Associated with public companies means if it’s a subsidiary, or THE PARENT or a subsidiary alongside a public substidary.

16
Q

Quasi loans - DONT APPLY TO PRIVATE CO

A

These companies also require shareholder approval by way of an ORDINARY resolution for:
* Loans to a person connected to a director of the company or a director of its holding
company (s 200);
* Quasi-loans (s 198) to, or credit transactions (s 201) with their directors and directors of a
holding company or persons connected with such directors; and
* Guarantees or security in respect of any such loans, quasi-loans or credit transactions with
their directors and directors of a holding company or persons connected with such directors
(ss 197, 198, 200, 201)

17
Q

EXCEPTIONS TO THE NEED FOR ORDIANRY RESOLUTION?

A

There are a number of exceptions to the requirement for shareholder approval, the details of
which are set out in ss 204 – 209 CA 2006. These are as follows:
* Section 204: Expenditure on company business (up to a maximum of £50,000);
* Section 205: Loans for defending proceedings brought against a director;
* Section 206: Loans for defending regulatory actions or investigations;
* Section 207: Minor and business transactions – loans or quasi-loans of up to £10,000 and
credit transactions up to £15,000 do not require shareholder approval;
* Section 208: Intra group transactions; and
* Section 209: Money lending companies (where the loan is made in the ordinary course of the
business of the company)

18
Q

Holding companies?

A

Holding company

As with s 190 CA 2006, if the transaction is between a company and a director of the company’s
holding company or a person connected to a director of the holding company, the holding
company will also need to approve the transaction by ordinary resolution.

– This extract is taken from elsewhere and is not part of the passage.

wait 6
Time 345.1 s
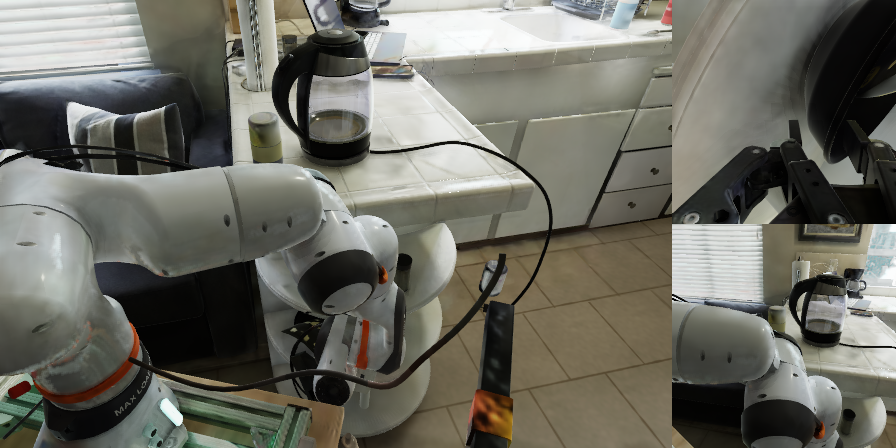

7.5 Wholly-owned subsidiary exemption

As with both ss 188 and 190 CA 2006 approval is not required by the members of any company
which is a wholly-owned subsidiary of another company for these types of transactions.

19
Q

Defences?

A

If a transaction contravenes ss 200, 201 or 203 CA 2006 and is entered into with a person
connected with a director, that director will not be liable if they took all reasonable steps to ensure
the company complied with those sections (s 213(6) CA 2006).
There is also a defence under s 213(7) CA 2006 for any connected person (if relevant) and any
director that authorised the transaction who can show they had no knowledge of the
circumstances constituting the contravention.

20
Q

Remedies for loans and related transactions?

A

If shareholder approval is not obtained and no exceptions apply, the consequences are set out in
s 213 CA 2006. These are very similar to the consequences for breach of s 190 CA 2006, set out in
an earlier section. In relation to the transaction, the consequences are set out in s 213(2) CA
2006: the arrangement is voidable at the instance of the company unless:
* Restitution is no longer possible;
* The company has been indemnified for the loss or damage suffered by it; or
* Rights acquired in good faith by a third party would be affected by the avoidance.
The directors involved (and those so connected under s 213(4) CA 2006) are liable to account to
the company for any profits made and to indemnify the company for any loss incurred (s 213(3)
CA 2006).
Section 214 CA 2006 allows for the arrangement to be affirmed by the shareholders of the
company and the holding company (where relevant) by ordinary resolution within a reasonable
period. If it is affirmed, the arrangement may no longer be avoided under s 213 CA 2006.